Still feels worthwhile to emphasize that some of these 27 people are, eg, Chief AI Scientist at Meta, co-director of CIFAR, DeepMind staff researchers, etc.
These people are major decision-makers in some of the world’s leading and most well-resourced AI labs, so we should probably pay attention to where they think AI research should go in the short-term—they are among the people who could actually take it there.
I assume this is the chart you’re referring to. I take your point that you see these numbers as increasing or decreasing (despite that where they actually are in an absolute sense seems harmonious with believing that brain-based AGI is entirely possible), but it’s likely that these increases or decreases are themselves risky statistics to extrapolate. These sorts of trends could easily asymptote or reverse given volatile field dynamics. For instance, if we linearly extrapolate from the two stats you provided (5% believe scaling could solve everything in 2018; 17% believe it in 2022), this would predict, eg, 56% of NLP researchers in 2035 would believe scaling could solve everything. Do you actually think something in this ballpark is likely?
I was considering the paper itself as evidence that NeuroAI is looking increasingly likely.

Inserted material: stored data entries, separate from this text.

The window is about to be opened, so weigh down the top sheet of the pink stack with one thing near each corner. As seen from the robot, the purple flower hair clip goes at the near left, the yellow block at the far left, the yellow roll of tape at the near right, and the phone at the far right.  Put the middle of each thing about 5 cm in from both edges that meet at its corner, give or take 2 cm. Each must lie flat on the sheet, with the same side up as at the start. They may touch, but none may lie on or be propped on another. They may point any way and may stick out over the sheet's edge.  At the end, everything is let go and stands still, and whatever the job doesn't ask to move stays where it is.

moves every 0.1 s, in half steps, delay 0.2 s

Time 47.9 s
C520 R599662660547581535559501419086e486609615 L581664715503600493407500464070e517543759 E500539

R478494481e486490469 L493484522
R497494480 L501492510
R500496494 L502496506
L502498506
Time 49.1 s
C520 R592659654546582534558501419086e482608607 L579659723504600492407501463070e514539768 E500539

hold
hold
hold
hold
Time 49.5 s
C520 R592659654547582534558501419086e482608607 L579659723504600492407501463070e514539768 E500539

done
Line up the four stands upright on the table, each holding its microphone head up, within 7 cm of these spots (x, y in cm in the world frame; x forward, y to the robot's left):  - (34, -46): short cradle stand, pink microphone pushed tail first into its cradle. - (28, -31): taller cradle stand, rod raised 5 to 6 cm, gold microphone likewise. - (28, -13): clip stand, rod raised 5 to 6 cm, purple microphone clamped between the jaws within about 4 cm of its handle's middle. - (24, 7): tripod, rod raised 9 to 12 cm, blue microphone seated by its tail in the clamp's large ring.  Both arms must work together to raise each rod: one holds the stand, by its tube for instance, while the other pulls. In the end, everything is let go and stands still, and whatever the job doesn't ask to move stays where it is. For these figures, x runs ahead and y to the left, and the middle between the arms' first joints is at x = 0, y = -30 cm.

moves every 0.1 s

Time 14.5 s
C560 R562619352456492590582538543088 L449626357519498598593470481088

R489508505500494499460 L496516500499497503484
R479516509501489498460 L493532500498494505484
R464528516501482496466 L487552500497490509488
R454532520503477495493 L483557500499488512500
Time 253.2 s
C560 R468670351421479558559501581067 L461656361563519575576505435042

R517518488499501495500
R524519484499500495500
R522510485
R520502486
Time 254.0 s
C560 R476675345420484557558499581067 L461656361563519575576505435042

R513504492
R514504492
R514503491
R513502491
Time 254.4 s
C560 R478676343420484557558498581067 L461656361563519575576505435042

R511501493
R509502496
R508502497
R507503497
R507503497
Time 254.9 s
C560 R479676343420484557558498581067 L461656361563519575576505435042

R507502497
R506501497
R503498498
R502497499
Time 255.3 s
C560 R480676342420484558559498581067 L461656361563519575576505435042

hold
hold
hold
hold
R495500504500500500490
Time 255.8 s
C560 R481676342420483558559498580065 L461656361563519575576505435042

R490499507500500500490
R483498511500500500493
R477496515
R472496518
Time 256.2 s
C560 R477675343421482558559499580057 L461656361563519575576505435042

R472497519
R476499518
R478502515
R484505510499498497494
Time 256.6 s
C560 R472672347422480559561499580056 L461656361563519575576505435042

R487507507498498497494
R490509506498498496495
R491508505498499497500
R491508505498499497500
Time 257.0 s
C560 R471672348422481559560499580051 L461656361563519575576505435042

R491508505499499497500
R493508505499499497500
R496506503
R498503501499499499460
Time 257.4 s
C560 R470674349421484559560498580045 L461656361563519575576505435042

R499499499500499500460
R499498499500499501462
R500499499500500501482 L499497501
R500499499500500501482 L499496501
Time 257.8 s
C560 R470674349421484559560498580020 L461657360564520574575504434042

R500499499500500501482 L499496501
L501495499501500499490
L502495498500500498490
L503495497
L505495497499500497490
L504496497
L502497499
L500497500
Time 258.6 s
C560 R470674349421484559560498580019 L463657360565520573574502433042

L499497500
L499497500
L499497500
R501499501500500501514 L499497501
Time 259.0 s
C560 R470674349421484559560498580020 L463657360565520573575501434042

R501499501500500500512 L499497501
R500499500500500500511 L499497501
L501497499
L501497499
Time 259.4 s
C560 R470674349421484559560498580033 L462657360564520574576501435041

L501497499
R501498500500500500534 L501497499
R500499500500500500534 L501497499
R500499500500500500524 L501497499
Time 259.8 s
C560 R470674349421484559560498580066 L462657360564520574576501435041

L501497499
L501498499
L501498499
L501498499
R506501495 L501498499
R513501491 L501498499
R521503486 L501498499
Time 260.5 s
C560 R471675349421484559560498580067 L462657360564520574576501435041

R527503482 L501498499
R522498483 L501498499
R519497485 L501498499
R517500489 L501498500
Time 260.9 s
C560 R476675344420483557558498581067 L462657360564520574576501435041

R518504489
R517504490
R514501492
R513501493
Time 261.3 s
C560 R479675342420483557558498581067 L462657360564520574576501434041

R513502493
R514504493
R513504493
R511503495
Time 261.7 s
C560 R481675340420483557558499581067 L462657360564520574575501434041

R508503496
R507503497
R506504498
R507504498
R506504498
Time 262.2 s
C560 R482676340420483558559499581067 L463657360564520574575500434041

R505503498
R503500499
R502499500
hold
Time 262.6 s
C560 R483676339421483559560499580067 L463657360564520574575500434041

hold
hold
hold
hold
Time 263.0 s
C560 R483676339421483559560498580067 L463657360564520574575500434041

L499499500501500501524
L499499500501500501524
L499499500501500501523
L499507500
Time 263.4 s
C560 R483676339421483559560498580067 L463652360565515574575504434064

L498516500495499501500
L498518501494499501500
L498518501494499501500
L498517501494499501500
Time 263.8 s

When people who run many of the world’s leading AI labs say they want to devote resources to building NeuroAI in the hopes of getting AGI, I am considering that as a pretty good reason to believe that brain-like AGI is more probable than I thought it was before reading the paper. Do you think this is a mistake?
Certainly, to your point, signaling an intention to try X is not the same as successfully doing X, especially in the world of AI research. But again, if anyone were to be able to push AI research in the direction of being brain-based, would it not be these sorts of labs?
To be clear, I do not personally think that prosaic AGI and brain-based AGI are necessarily mutually exclusive—eg, brains may be performing computations that we ultimately realize are some emergent product of prosaic AI methods that already basically exist. I do think that the publication of this paper gives us good reason to believe that brain-like AGI is more probable than we might have thought it was, eg, two weeks ago.